In reality that ill-starred acquisition represents a symptom rather than a root cause of the malady afflicting Liverpool. When the Scot last won the title, at Blackburn Rovers in 1995, he did so with an almost exclusively British squad. Key components included a Geordie striker called Alan Shearer and a former Middlesbrough winger named Stuart Ripley but Dalglish's attempts to make history repeat itself at Anfield with a raft of British buys including the Gateshead born Carroll and the Teesside bred Stewart Downing threaten to ensure this season ends in tears.
Granted the Carling Cup has been secured and an FA Cup semi final against Everton looms but £55m spent on a winger who appears to have forgotten how to cross and a centre-forward whose feet seem to have turned to clay surely haunts the 61-year-old's nightmares. The mystery is that a manager who, right from the earliest days of satellite technology, has furnished his assorted homes with the equipment required to supply eclectic live televised football transmissions from assorted corners of the globe, remains so hooked on homegrown players' charms.
John W Henry and his Fenway colleagues must puzzle as to how a man boasting an exhaustively detailed knowledge of world footballers ever paid Sunderland £20m for Jordan Henderson, a midfielder whose initially promising form regressed dramatically at the Stadium of Light last season. Or imagined that Charlie Adam, recruited from Blackpool, could become the new Xabi Alonso.
"The biggest problem is that Adam, Downing, Carroll and Henderson between them have contributed six League goals," said Mark Lawrenson, the BBC pundit and former Liverpool defender who struggles to comprehend that his old team stand eighth, 16 points behind fourth placed Tottenham. "You should be looking at 25-30 goals between them. The four of them haven't done it; Carroll hasn't been the same player since he left Newcastle."
Of Dalglish's principal signings, the best three are the invariably impressive and increasingly mature Craig Bellamy, plus Suárez and the Spanish left backJosé Enrique. Nonetheless, the latter pair cost the best part of £30m, a sum which hardly chimes with the Champions League obsessed Liverpool hierarchy's supposed addiction to Sabermetrics. The theory underpinning the Moneyball concept, it essentially involves adopting Newcastle's successful policy of using statistics to unearth undervalued players in unlikely places.

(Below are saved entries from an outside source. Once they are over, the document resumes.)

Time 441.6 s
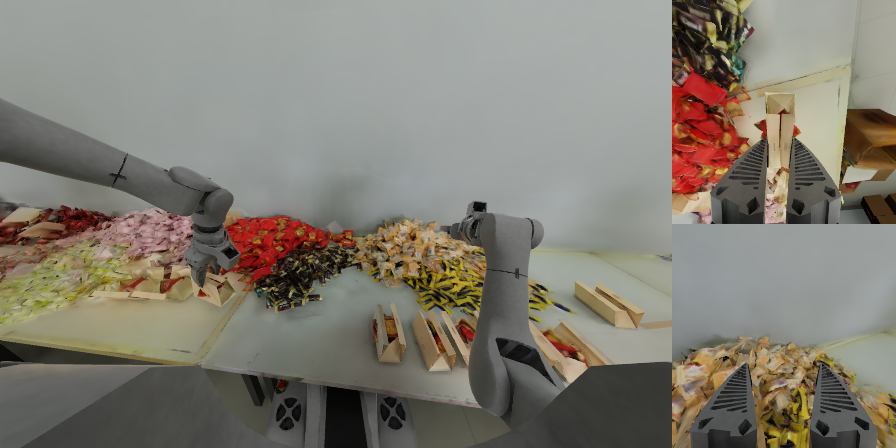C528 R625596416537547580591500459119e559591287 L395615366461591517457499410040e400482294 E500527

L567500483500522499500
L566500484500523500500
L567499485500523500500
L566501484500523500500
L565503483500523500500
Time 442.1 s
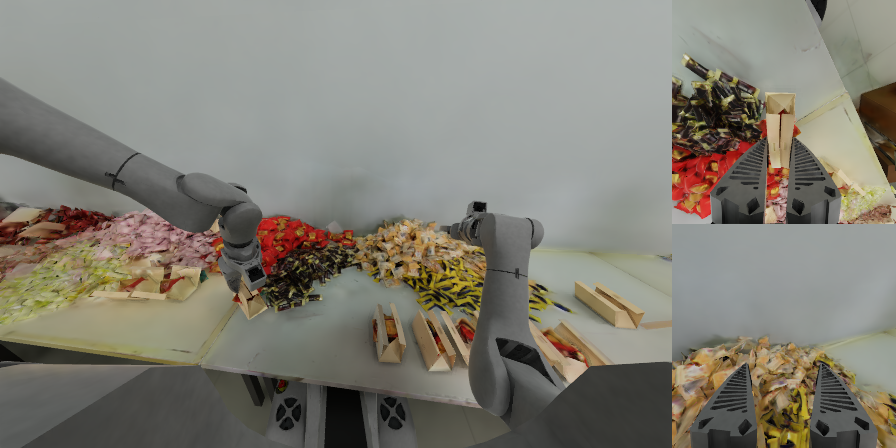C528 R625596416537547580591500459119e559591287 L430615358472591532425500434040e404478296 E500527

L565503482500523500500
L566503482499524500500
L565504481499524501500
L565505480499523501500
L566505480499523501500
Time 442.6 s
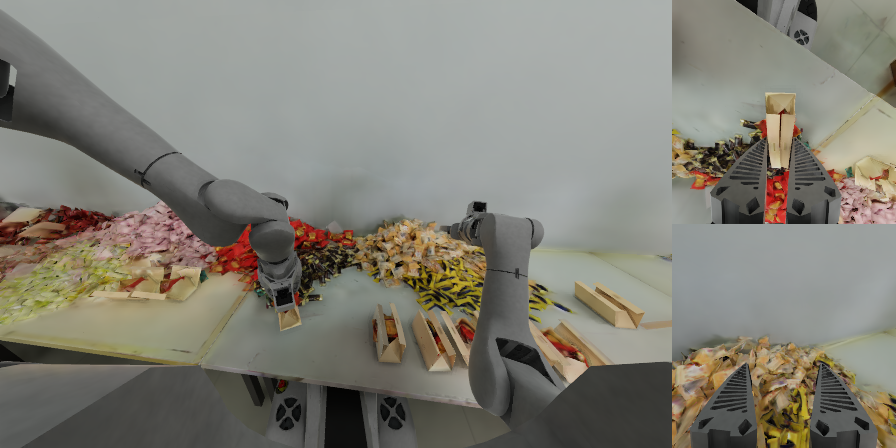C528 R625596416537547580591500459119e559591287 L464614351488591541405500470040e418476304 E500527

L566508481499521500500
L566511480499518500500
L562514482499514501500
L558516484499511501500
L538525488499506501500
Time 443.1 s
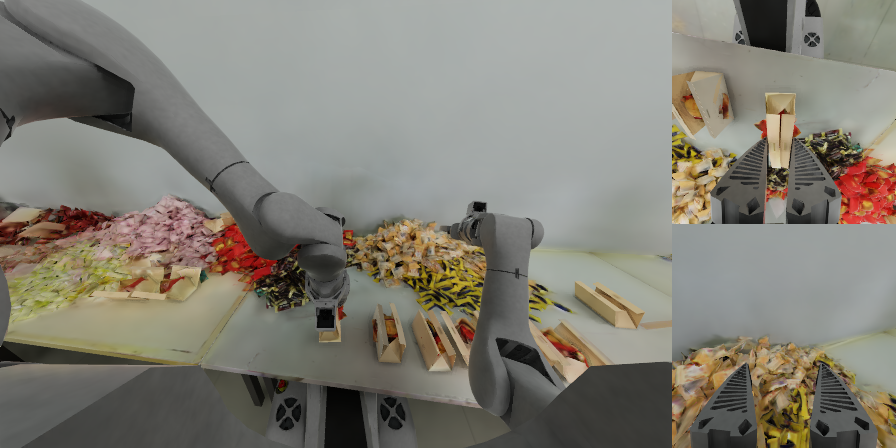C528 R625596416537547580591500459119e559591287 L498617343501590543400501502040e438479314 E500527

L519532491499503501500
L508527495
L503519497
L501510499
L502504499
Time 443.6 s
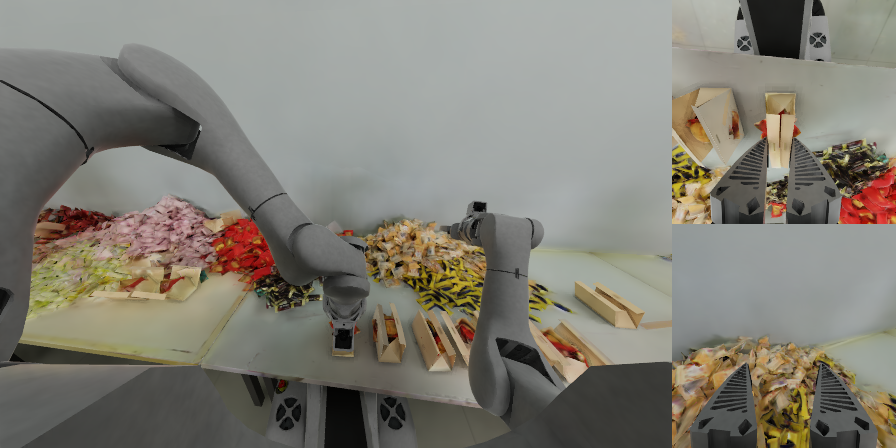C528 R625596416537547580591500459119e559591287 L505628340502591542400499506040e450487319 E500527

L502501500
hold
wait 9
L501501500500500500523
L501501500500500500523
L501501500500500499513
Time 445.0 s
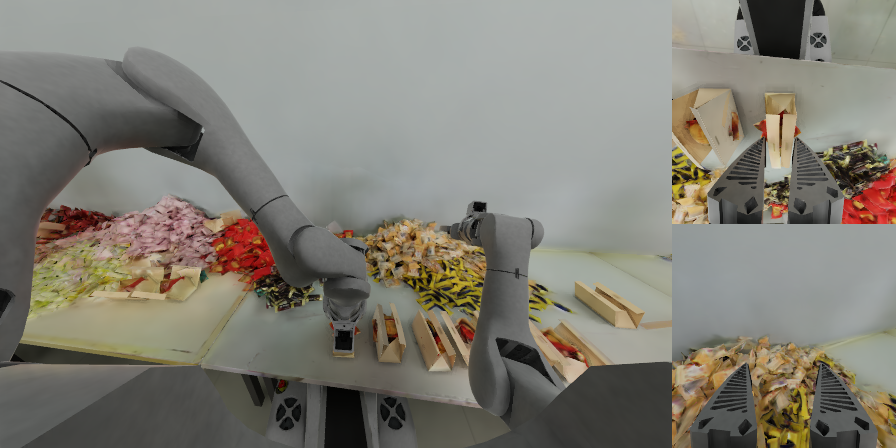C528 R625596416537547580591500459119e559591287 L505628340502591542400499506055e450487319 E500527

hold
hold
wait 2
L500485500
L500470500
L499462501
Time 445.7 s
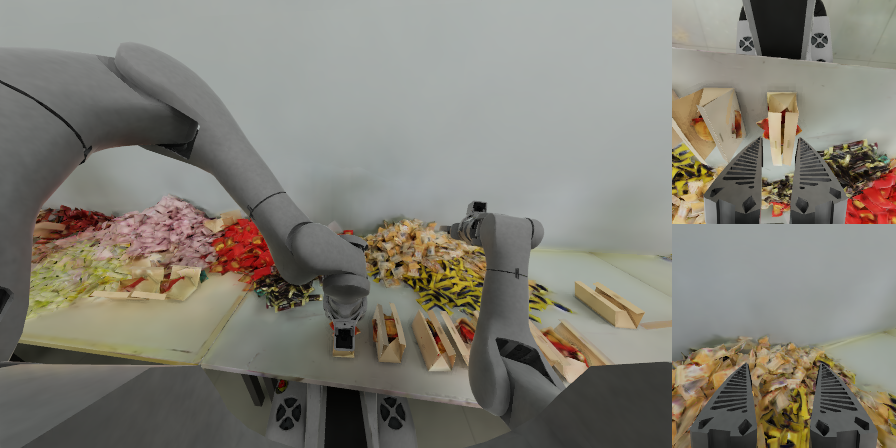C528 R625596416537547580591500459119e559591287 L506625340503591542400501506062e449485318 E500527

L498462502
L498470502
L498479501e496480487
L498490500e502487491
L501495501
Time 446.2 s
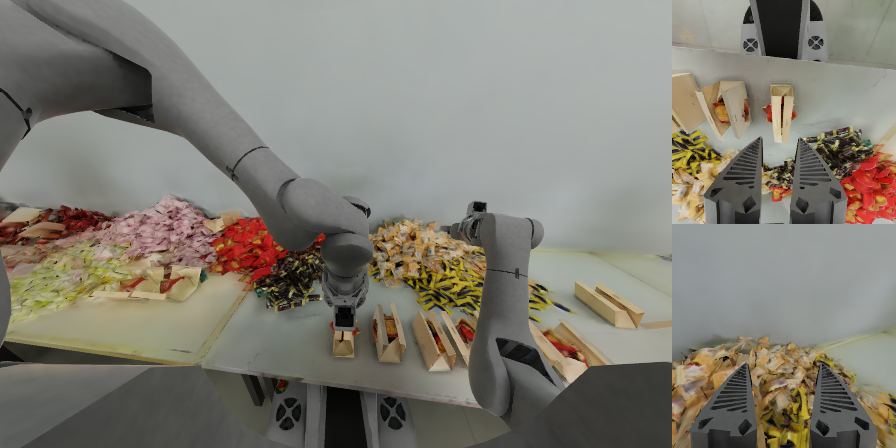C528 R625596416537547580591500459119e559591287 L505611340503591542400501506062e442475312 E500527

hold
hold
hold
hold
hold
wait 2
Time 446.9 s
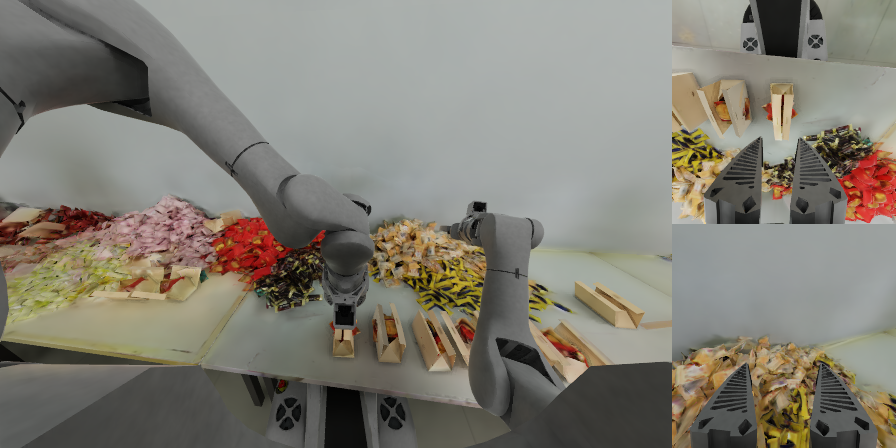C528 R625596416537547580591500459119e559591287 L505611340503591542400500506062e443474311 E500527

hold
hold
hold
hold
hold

When it comes to media strategy Dalglish has also been found wanting, his ridiculous defence of Suárez in the wake of the Patrice Evra affair merely serving to suggest he is operating in a pubic relations time warp. Charming, considerate, generous and amusing when microphones are switched off, he publicly presents a brusque brand of circumspection that is cringe-inducing and contrasts terribly with the savvy, press friendly personas of contemporaries such as Arsène Wenger and Harry Redknapp. Going into denial over Suárez's behaviour and Carroll's loss of form, the Liverpool manager sometimes resembles a child who, having covered his eyes with his fingers, believes no one can see him.
At a moment when Fenway are doubtless in scrutinising mood, Dalglish could do with moving into 21st-century mode.